Vu du monde arabe. « Non, la France n'a pas mérité ça ! », par Hazem Saghieh, Al-Hayat (Londres, 10-01-15), Courrier international, 15/21-01-15. [ CITATIONS : « Les auteurs du crime contre la revue satirique Charlie Hebdo ont eu comme seules paroles, d’après ce qu’on en sait, les cris “Allahu Akbar” et l’affirmation qu’ils voulaient “venger le Prophète”. En revanche, des éditorialistes [arabes] et des militants des réseaux sociaux se sont efforcés de trouver des raisons auxquelles les criminels eux-mêmes n’auraient pas pensé et qui sont très loin de leur univers mental simpliste de terroristes. ///Cette ambiguïté, voire complaisance, dont ces éditorialistes font preuve face au crime s’explique par le sentiment que dans nos contrées le réflexe de faire l’unité [entre musulmans] prime les autres considérations. Alors qu’en un clin d’œil on voit les multiples guerres civiles qui déchirent le monde arabo-musulman, ce qui donne à cette “unité” un côté pathologique. Mettons de côté les accusations contre le sionisme, les mises à l’index de la France, des Etats-Unis et des puissances occultes, ainsi que les discours oiseux selon lesquels “eux-mêmes” [la France] l’ont cherché. » (...) « Certains Arabes disent que les caricaturistes se sont moqués de l’islam mais pas de l’Holocauste. Le fait est qu’il y a une différence profonde entre les deux.
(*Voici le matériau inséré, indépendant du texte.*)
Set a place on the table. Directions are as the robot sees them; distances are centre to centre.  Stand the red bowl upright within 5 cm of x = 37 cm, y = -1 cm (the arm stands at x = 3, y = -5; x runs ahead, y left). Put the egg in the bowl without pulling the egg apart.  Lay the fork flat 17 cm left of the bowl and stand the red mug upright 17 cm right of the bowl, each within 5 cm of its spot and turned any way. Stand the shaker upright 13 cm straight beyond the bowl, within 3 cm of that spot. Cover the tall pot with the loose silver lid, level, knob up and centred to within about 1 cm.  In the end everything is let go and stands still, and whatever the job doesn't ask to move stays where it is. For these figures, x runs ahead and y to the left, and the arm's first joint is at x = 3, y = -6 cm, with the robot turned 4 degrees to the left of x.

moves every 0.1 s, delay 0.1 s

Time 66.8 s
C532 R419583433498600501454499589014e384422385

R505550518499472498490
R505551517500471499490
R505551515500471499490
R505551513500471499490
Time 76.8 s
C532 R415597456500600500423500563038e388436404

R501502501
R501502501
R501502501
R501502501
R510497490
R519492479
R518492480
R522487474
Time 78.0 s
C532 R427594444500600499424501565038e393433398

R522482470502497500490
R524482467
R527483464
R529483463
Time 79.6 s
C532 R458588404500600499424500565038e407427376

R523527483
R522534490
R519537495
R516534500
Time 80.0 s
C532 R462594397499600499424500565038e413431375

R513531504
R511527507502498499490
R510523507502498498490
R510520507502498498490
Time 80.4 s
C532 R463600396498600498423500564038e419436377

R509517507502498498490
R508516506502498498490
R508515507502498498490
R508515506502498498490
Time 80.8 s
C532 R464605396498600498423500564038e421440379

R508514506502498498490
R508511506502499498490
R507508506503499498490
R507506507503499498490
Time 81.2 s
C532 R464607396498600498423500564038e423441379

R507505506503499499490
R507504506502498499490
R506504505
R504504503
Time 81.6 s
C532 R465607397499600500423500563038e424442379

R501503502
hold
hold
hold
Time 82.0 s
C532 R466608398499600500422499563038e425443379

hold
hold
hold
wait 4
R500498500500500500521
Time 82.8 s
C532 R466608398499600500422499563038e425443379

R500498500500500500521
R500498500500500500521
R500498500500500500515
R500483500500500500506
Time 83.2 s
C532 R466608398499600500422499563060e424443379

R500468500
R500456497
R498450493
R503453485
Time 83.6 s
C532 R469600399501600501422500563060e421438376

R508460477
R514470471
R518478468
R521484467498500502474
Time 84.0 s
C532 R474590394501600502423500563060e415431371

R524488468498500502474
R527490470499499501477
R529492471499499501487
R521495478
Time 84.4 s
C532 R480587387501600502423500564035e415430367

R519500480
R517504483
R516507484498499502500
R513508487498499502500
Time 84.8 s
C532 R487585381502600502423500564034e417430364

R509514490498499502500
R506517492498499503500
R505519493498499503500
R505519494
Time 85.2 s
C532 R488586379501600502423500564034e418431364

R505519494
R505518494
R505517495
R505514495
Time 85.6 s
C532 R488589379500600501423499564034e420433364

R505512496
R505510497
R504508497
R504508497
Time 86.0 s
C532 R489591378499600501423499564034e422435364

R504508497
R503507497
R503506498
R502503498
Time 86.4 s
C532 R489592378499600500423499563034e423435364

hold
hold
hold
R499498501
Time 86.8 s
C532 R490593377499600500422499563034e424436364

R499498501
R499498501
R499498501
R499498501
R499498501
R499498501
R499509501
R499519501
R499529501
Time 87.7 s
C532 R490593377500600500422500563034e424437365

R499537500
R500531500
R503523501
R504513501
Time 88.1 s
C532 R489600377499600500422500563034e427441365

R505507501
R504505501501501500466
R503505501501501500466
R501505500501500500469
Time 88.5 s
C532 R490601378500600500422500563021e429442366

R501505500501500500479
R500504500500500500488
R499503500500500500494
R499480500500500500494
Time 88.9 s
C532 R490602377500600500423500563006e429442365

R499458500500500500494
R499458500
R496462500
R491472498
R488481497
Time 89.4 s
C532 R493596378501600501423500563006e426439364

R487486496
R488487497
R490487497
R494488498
Selon les dessinateurs de ce journal et selon les lois de leur pays, on a le droit de heurter les sensibilités religieuses et d’attaquer les symboles du sacré. » (...) « C’est tout autre chose que de se moquer de drames humains récents, ayant fait des victimes dont des proches sont encore en vie. On peut se moquer de Moïse, mais pas de l’Holocauste. » (...) « D’autres veulent “que les Juifs dégustent un peu, eux aussi, des souffrances que nous subissons” !  /// Or les Juifs ont bien assez dégusté au cours des dizaines de siècles, bien plus que nous Arabes. Personne, pas même les racistes parmi les Juifs, ne dit que les Arabes devraient subir la même chose. Certes, l’islamophobie existe dans les pays occidentaux. Mais il ne faut pas oublier que ces pays sont les seuls qui débattent de ce phénomène, l’analysent et le condamnent. C’est probablement la frustration que nous ressentons depuis [l’échec] des révolutions, échec qui nous prive de la liberté qui nous aurait permis, à nous aussi, de débattre de ces phénomènes, de les analyser et de les condamner. »]

.......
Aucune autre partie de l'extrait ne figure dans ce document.